Huel­skamp won a spot on the House Steer­ing Com­mit­tee in Decem­ber after Ry­an cre­ated six new at-large seats. He is a mem­ber of the con­ser­vat­ive House Free­dom Caucus, which pushed for former Speak­er John Boehner’s resig­na­tion and called on Ry­an to re­turn the House to reg­u­lar or­der and al­ter the way com­mit­tee as­sign­ments are doled out—and taken away.

Des­pite Huel­skamp’s new po­s­i­tion — he was also named chair­man of a House Small Busi­ness sub­com­mit­tee Fri­day — and the pos­sib­il­ity that he re­turns to the Ag Com­mit­tee, his op­pon­ents say it hardly mat­ters.

“We didn’t have a voice when we had him on there,” LaPo­lice said.

Mar­shall cam­paign man­ager Brent Robertson said, “While Huel­skamp has been play­ing polit­ics in D.C., Ro­ger has been work­ing back home.”

Huel­skamp re­tains a not­able but shrink­ing ad­vant­age in the race. Mar­shall out­raised Huel­skamp in the second and third quar­ters—and con­trib­uted about $84,000 of his own money—but Huel­skamp had $700,000 in cash on hand to Mar­shall’s $192,000 and LaPo­lice’s $13,000 as of Sept. 30. Fourth-quarter fig­ures are due to the Fed­er­al Elec­tion Com­mis­sion on Jan. 31.

A chief con­cern among the anti-Huel­skamp camp is its abil­ity to co­alesce around a single can­did­ate. LaPo­lice said he has been ap­proached about drop­ping out, but he de­clined to provide fur­ther de­tails.  

The Now or Nev­er PAC, which spent nearly $234,000 op­pos­ing Huel­skamp in 2014, said it won’t in­vest this time around. But some Re­pub­lic­ans say the donors from that ef­fort could still chan­nel their money to a dif­fer­ent out­fit will­ing to tar­get him again.

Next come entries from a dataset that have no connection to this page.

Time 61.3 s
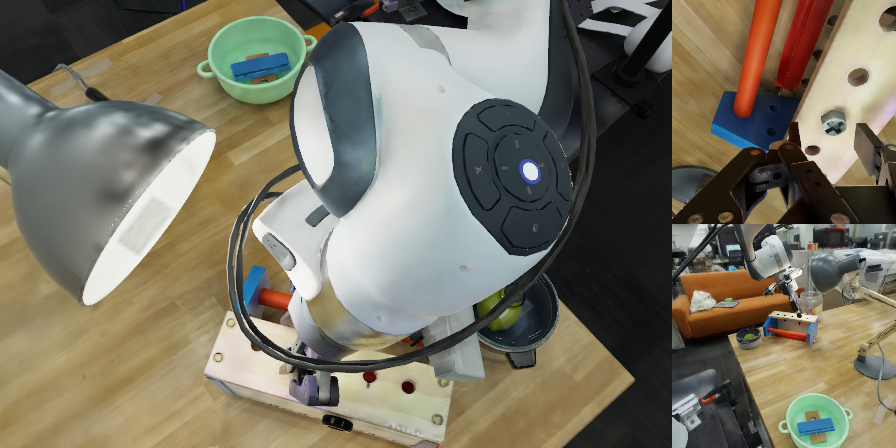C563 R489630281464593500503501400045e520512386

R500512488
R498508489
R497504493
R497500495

The ma­jor fun­der be­hind Now or Nev­er, Cecil O’Brate, has giv­en $2,500 to Mar­shall’s bid. O’Brate “will con­tin­ue to sup­port Dr. Mar­shall through the dur­a­tion of the 2016 cam­paign,” his spokes­man H.J. Swender said.

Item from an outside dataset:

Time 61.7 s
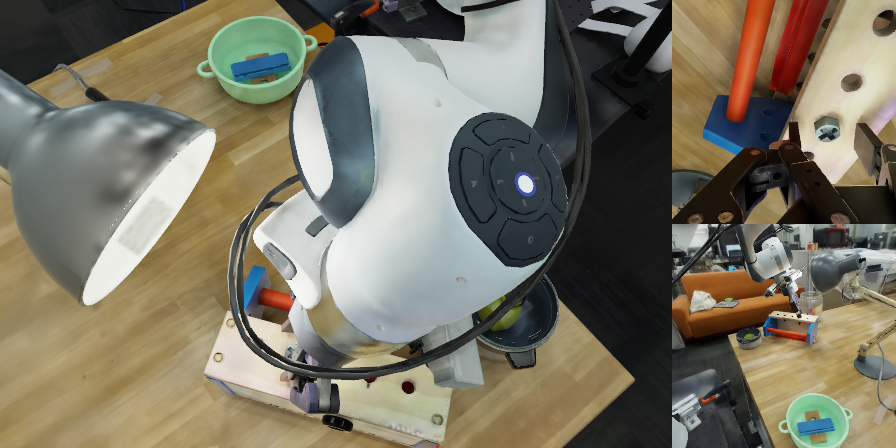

Na­tion­al Re­view re­por­ted re­cently the U.S. Cham­ber of Com­merce may also in­clude Huel­skamp among its top tar­gets, with seni­or polit­ic­al strategist Scott Reed call­ing Mar­shall an “im­press­ive can­did­ate” but em­phas­iz­ing the group had made no de­cisions about the race. Mar­shall has met with the cham­ber, his cam­paign said.

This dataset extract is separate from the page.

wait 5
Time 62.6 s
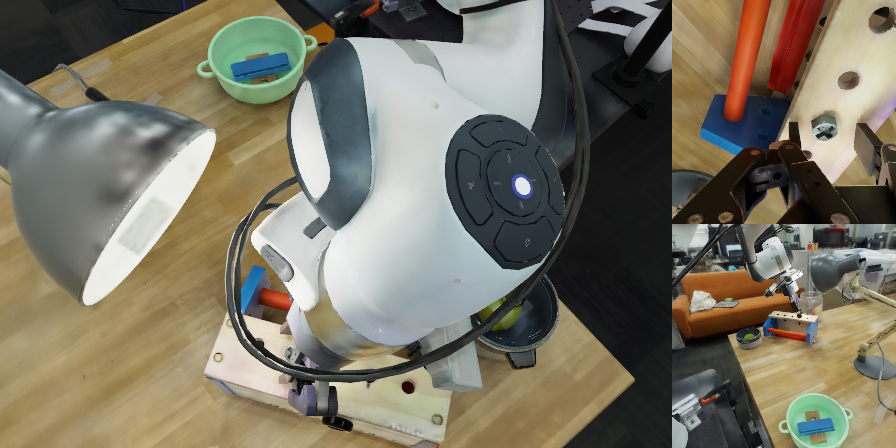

The Kan­sas chapter of the Cham­ber of Com­merce counts Huel­skamp as an ally. “He’s been great for us to work with,” said Eric Stafford, the group’s vice pres­id­ent of gov­ern­ment af­fairs.

Con­ser­vat­ive groups such as the Club for Growth are also watch­ing the race closely and say they’re pre­pared to help Huel­skamp as needed. Freedom­Works PAC en­dorsed Huel­skamp in Septem­ber, and its in­de­pend­ent-ex­pendit­ure arm spent $47,000 the fol­low­ing month on a TV ad in sup­port of Huel­skamp.

While it’s Huel­skamp’s com­bat­ive­ness that led to his com­mit­tee ban­ish­ments, sup­port­ers in the state say it’s that style that will ul­ti­mately serve him well.

“In­cum­bency comes with a lot of ad­vant­ages,” said Re­pub­lic­an state Rep. J.R. Claeys, who plans to en­dorse Huel­skamp. “Not to men­tion, when it comes to elec­tion time, and politi­cians make cam­paign prom­ises, Con­gress­man Huel­skamp did ex­actly what he said he would do.”